Marie-Claude s'éclate à faire des photos des gosses du village, tandis que d'autres iront boire un café ou un thé dans le PMU du coin. Ca s'aglutine à l'avant du car pour regarder celui qui travaille. Abdu, le mécano, et d'autres tournent à tour de role pour essayer de déboulonner ce con de pare-choc. Ils y vont au marteau burin. Ils arrivent à "dévisser" un côté. Youhou! Reste plus que le second côté! Le soleil se couche. C'est magnifique mais je n'ai pas pour autant le coeur à faire une photo. Et zou, le stress monte encore. Vas-y, respire Philippe. C'est dans ces moments là où on se demande si on est damné?! Je reste à côté du bus pour voir comment ça avance. La nuit tombe vite. Le démontage complet du pare-choc ne progresse pas.
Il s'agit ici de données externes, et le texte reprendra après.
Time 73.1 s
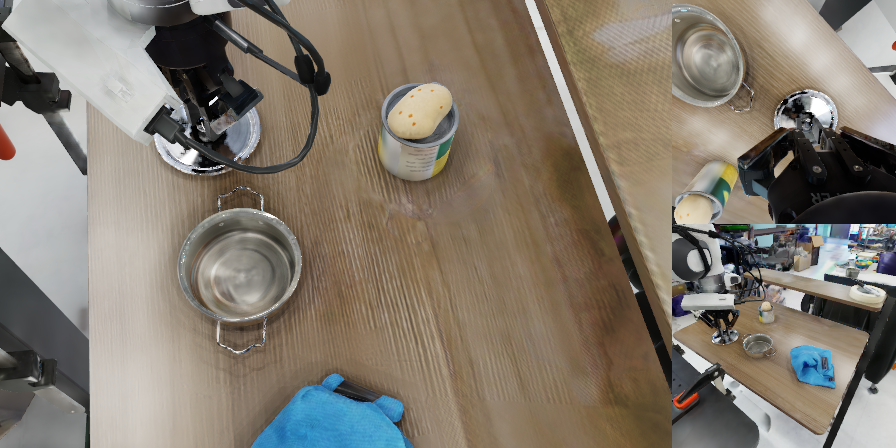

Ces fichus boulons semblent être bien foutus! Il fait nuit. Le deuxième côté cède enfin! YES! Allez, le câble maintenant! Abdu nous demande de regagner l'intérieur du car car il fallait calmer l'enthousiasme local et dépeupler les abords du bus! Bon ben voilà... On est à l'intérieur et on attend. Sont bienvenus les locaux qui en voiture n'hésitent pas à rouler à fond à contre sens dans le village avec la police à nos côté... Ca détend un peu...
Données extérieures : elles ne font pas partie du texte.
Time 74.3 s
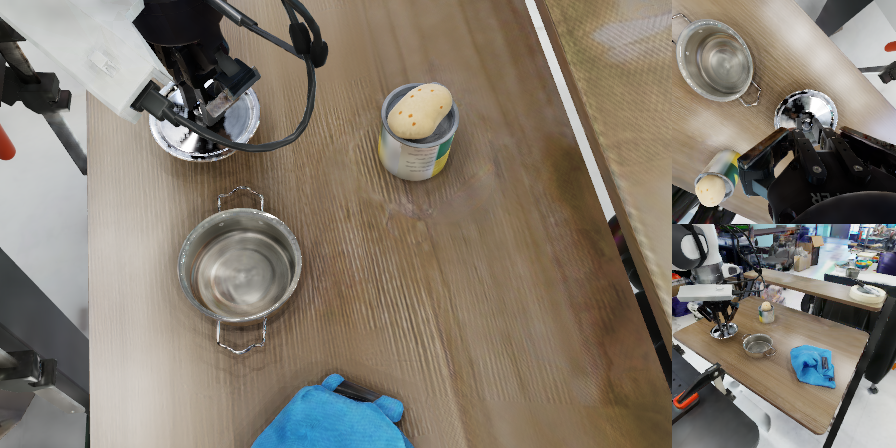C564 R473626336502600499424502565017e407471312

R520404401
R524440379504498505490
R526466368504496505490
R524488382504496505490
    L'accompagnateur recommence à jouer avec nos boites de subsistances et chacun se voit attribuer son dîner et petit déjeuner... Bien bien bien. Serait-ce le moment stratégique pour vérifier qu'aucune boite ne manque? Pas sur... Certains, dont moi, commenceront à manger bien que l'appétit ne soit pas au rendez-vous. Je finis presque la boite pourtant généreusement rempli. On nous annonce que la réparation est en bonne voie. Cela va t'il m'aider à enlever ce mal de ventre qui se profile? Tourista? Stress? Abdu rentre dans le car, appuis sur l'accélérateur, et ça marche. Yahla! On va pouvoir partir et regagner le camp de Saloum in cha allah. La police nous escorte pour regagner l'autoroute à coup de sirène Hollywoodienne. Si ça c'est pas la grande classe! Il doit être 20h et il nous reste à parcourir dans les 150km. Rien à signaler sur le reste du parcours. On traverse Saloum et on grimpe en quelques lacets sur le plateau à 300-400m d'altitude où sont installés les camps préparés depuis 1-2 mois par les militaires égyptiens. Après un petit détour dans le carré VIP et Presse, on arrive à trouver notre camp jaune. Après quelques instants de patience, on nous attribue nos belles tentes spatieuses. On sera 4-5 par tente. Je suis avec Marie-Claude, Sophie et Sonia. Il est 22h30.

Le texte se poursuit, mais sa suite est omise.